Ничего сладкого у нас не нашлось, зато были сигареты, и еще оставалась текила.
Мы перешли на балкон.
Эстебан посмотрел на нас и покачал головой.
— Они не доверяли вам. Вы тут совсем недавно. Сволочи. Неблагодарные сволочи. Я им покажу! — погрозил он и, громко топая, пошел к себе в номер в восточном крыле мотеля.
— Напился, — сказала я Пако.
— Нет, это для него пустяки, — ответил он.
То ли я оказалась права, то ли у Эстебана было какое-то серьезное душевное заболевание, но только через несколько минут он вышел из своей комнаты с охотничьим карабином и принялся палить в сторону леса, крича: «Chinga tu madre!»[15] и другие непристойности. Выпалил, наверно, раз шесть. Потом ему, видимо, надоело, он ушел к себе, включил магнитофон на полную мощность и стал подпевать мексиканской польке или просто выкрикивать слова, стараясь перекричать электрические аккордеоны.
— Отвратительное место.
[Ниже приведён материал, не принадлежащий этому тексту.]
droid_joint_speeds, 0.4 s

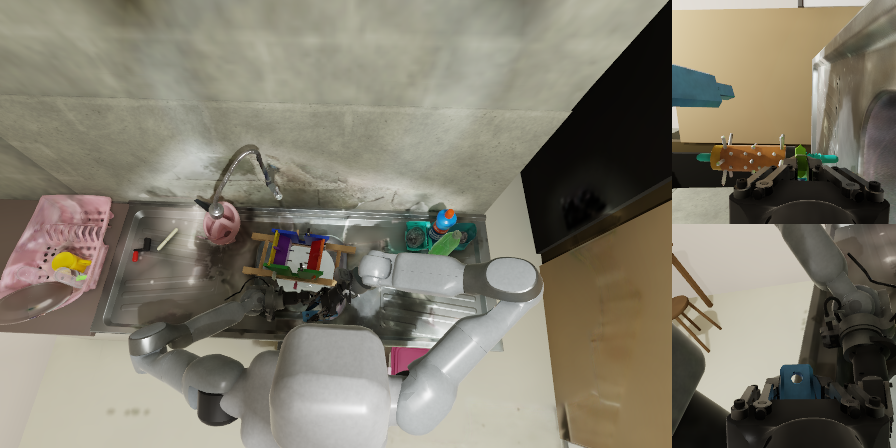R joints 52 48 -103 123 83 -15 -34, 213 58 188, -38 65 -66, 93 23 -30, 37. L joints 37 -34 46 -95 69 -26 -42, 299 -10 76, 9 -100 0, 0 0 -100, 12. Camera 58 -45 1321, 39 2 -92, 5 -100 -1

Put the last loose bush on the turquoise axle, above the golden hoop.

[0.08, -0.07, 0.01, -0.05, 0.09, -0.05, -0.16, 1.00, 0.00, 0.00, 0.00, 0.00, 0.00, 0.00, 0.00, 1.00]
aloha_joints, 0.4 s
Надо было ехать с ними в Лос-Анджелес, — сказал Пако с досадой.
— Тебе, — ответила я, — а мне нужно быть здесь.
Чувствуя, что я чего-то недоговариваю, Пако долго смотрел на меня.
— Расскажи мне, — попросил он наконец.
— Да нечего тут рассказывать. — Я устало махнула рукой.
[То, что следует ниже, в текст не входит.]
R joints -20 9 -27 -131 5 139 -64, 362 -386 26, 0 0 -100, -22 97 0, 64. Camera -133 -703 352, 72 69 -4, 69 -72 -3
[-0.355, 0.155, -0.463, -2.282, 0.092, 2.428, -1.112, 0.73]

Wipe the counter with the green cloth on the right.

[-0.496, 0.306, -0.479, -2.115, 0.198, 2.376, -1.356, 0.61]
— О, вот эту я знаю, — обрадовался Пако.
Я прислушалась к незнакомой мелодии:
— А я — нет.
— Да что ты! Называется «Танец призраков», очень известная. Это про День мертвых,[16] — объяснил Пако, смерив меня скептическим взглядом.
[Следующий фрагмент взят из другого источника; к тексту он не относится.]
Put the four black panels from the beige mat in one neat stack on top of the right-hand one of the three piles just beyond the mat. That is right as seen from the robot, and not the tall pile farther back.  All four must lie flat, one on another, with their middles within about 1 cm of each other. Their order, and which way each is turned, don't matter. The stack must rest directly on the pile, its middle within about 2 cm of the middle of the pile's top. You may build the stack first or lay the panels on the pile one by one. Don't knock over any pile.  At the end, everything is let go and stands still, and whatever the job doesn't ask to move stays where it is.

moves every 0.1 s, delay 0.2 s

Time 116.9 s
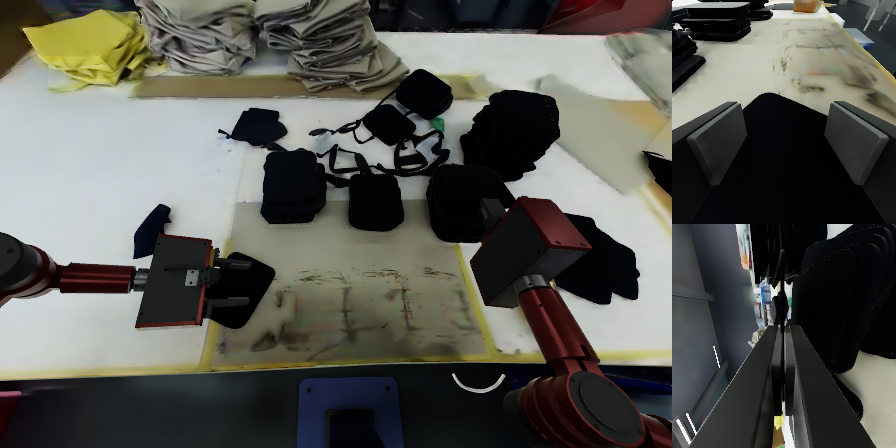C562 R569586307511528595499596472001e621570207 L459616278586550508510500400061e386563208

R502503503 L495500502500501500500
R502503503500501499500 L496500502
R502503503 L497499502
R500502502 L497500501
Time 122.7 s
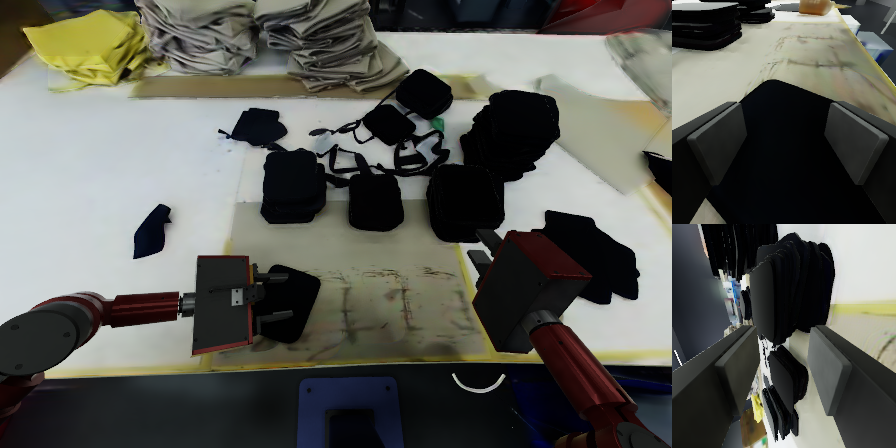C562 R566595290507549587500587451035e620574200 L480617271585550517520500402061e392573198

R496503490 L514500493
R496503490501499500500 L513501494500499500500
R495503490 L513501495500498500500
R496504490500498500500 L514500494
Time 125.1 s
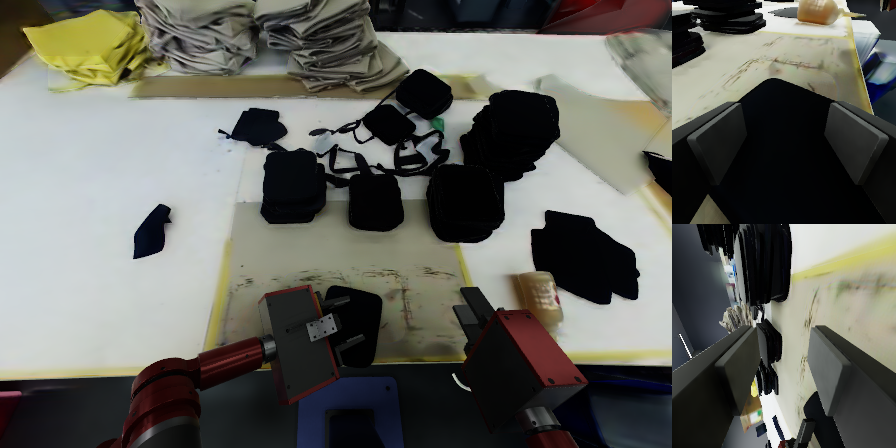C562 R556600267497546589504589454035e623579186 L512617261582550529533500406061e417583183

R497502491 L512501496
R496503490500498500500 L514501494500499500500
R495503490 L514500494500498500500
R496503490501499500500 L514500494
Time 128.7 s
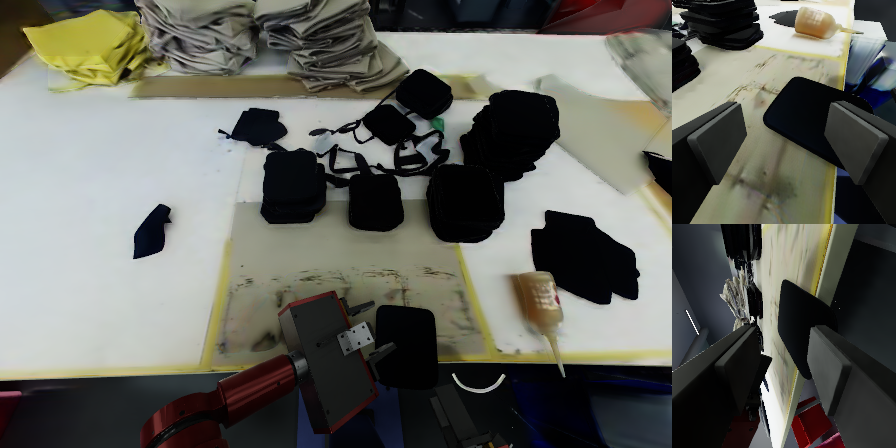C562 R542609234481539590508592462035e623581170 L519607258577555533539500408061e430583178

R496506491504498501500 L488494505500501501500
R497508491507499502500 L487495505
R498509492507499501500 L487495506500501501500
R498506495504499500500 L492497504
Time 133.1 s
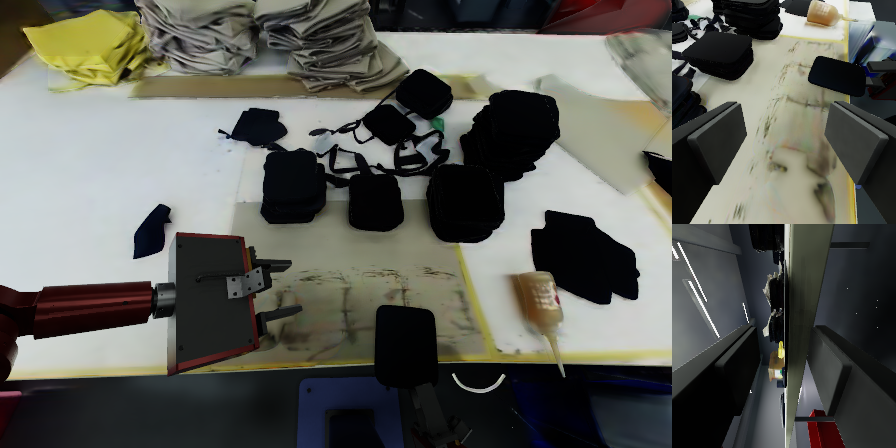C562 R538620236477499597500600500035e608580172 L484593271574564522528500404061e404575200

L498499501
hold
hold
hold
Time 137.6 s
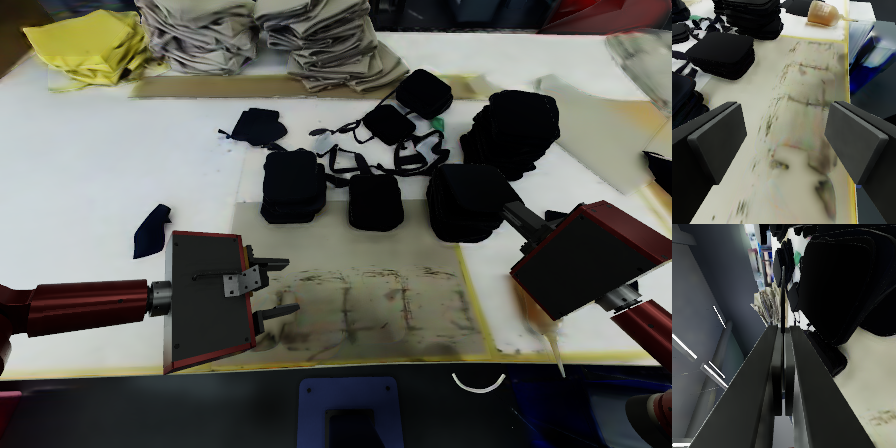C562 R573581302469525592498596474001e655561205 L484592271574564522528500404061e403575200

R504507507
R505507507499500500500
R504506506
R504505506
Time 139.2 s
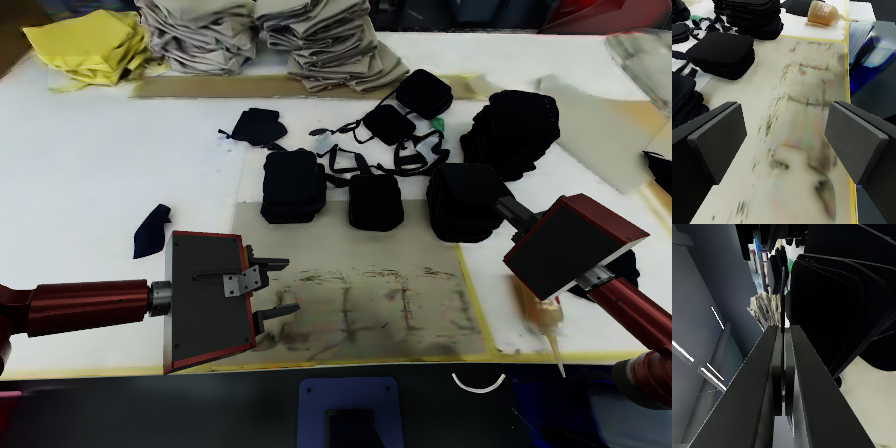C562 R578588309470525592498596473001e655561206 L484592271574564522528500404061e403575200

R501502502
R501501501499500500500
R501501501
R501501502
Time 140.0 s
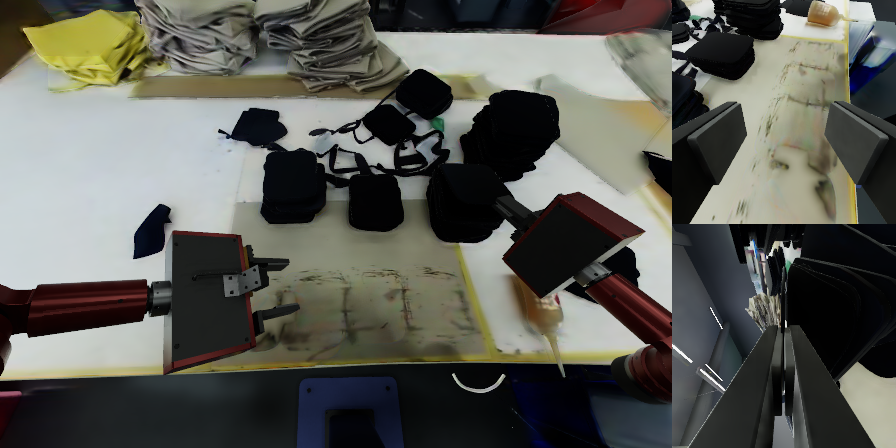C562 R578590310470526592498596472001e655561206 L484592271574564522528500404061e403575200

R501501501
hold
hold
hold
— Кровь и смерть! Кровь и смерть! — кричал наш работодатель, пока совсем не охрип.
Наконец магнитофон выключили, кто-то, видимо, помог Эстебану улечься в постель.
Небо прояснилось. Между ветвями голубой ели висел Марс, рядом с ним Венера, а потом начинался огромный стеклянистый берег звезд, Via Lactea, Млечный Путь.
— А! К черту всё! Пошли укладываться, — сказала я.
Пако улыбнулся.
— Порознь, — сочла я необходимым внести ясность.
— Конечно, — ответил он с еще более широкой улыбкой.
Но ни один из нас не двинулся с места.
Так мы и сидели на балконе, курили, глядя на Млечный Путь, слушали тишину. Мне было необычайно спокойно и легко в этом городе, где нашел приют мой отец, где жил и любил.
— Такой покой долго не продлится, — вздохнула я.
— Это верно, — согласился Пако.
Покой не может длиться долго, потому что кровь и смерть всегда где-то рядом.
— Кровь и смерть, — прошептала я, и Пако ухмыльнулся.